Девушка стояла посередине округлого шатра, не решаясь присесть. Теперь в свете лучин она снова выглядела испуганным несмышленым олененком. «Боится». Любим обошел ее по кругу и устало плюхнулся на ложе.
— Сапоги не поможешь снять, а то ноги затекли[40], — насмешливо бросил он, любуясь изгибом девичьей шеи.
— И сам снимешь, чай не хворый, — скривила ротик красавица, горделиво отбрасывая за спину косу, страх выдала лишь слегка дрогнувшая рука.
— Ишь ты, — прищурил левый глаз Любим, — Ярополку, значит, снимала, а мной брезгуешь.
Девушка возмущенно сдвинула брови, даже в свете лучин было видно, как ярко вспыхнули щечки:
— Никому я ничего не снимала!
— Не совестно? — не обратил внимания на протест Любим. — У него жена-молодуха у нас в тереме владимирском сидит, кручинится, а тут ты. Как оно — в прелюбодейках-то ходить?
— По себе людей не меряют, — фыркнула девка, отворачиваясь.
«Как держится-то!
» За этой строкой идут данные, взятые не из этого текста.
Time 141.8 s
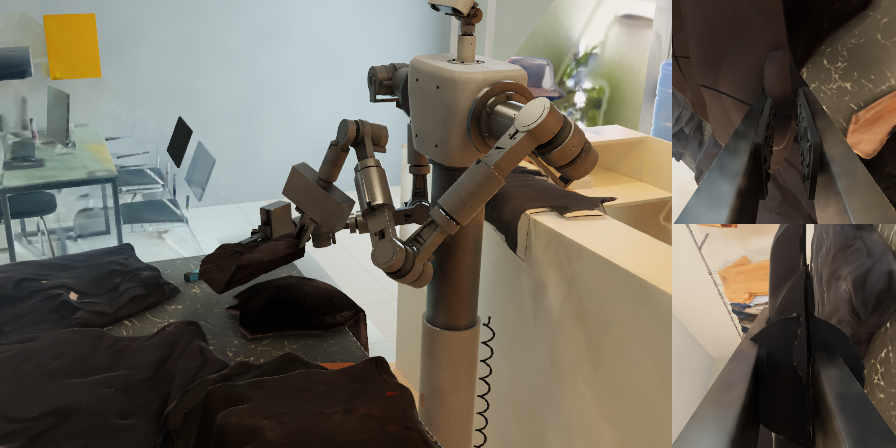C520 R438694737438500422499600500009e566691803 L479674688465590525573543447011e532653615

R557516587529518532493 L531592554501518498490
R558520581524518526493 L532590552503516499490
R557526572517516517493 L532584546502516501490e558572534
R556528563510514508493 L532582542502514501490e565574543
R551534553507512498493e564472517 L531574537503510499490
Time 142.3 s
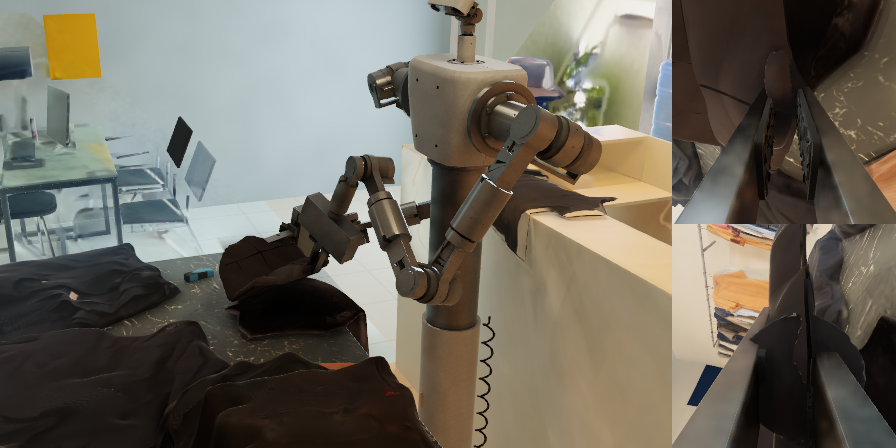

Не знал бы, так поверил». Он резко встал, девчонка испуганно отскочила в угол.
— Не бойся, не трону, — хмыкнул Любим. — Подрастешь, сама поймешь, что он гнилой человек, добрый муж никогда бабу на смерть не пошлет.
— Никто меня не посылал, я сама! — с излишней горячностью выпалила девка.
— Сама что? — тут же поймал ее на слове Любим. — Ну, Марьяшка, так ведь тебя зовут?
— Для тебя, лапоть владимирский, Марья Тимофевна, — бросила она надменно.
— Кто я? — подался он вперед.
— Лапоть владимирский, — уже не так запальчиво повторила девица.
Любим сначала замер, ошалело выпучив на нее глаза, а потом громко расхохотался, содрогаясь всем телом.
— Курица ты рязанская, а не Марья Тимофевна, — вытер он набежавшие от смеха слезы, — и сидеть тебе покуда в курятнике. Ложись спать, — указал он на ложе, — коли по нужде захочешь, скажи, я за пологом буду, к куще выведу. Да не вздумай бежать, за шатром дозорные мои стоят, девок лапать больно охочие.
Девчонка, обиженно поджав губы, молчала.
Забрав пушистое одеяло, Военежич вышел на свежий воздух, вдохнул ночь, расстелил на траве меховую подстилку и, потянувшись, лег на спину. «Я, значит, лапоть владимирский. Вот ведь свиристелька!» Любим отчего-то довольно улыбнулся, закрывая глаза. «Чему ты веселишься? — ворчал внутренний голос, — тебя, боярина родовитого, девка с немытым смердом-лапотником сравнила, а ты лыбишься!»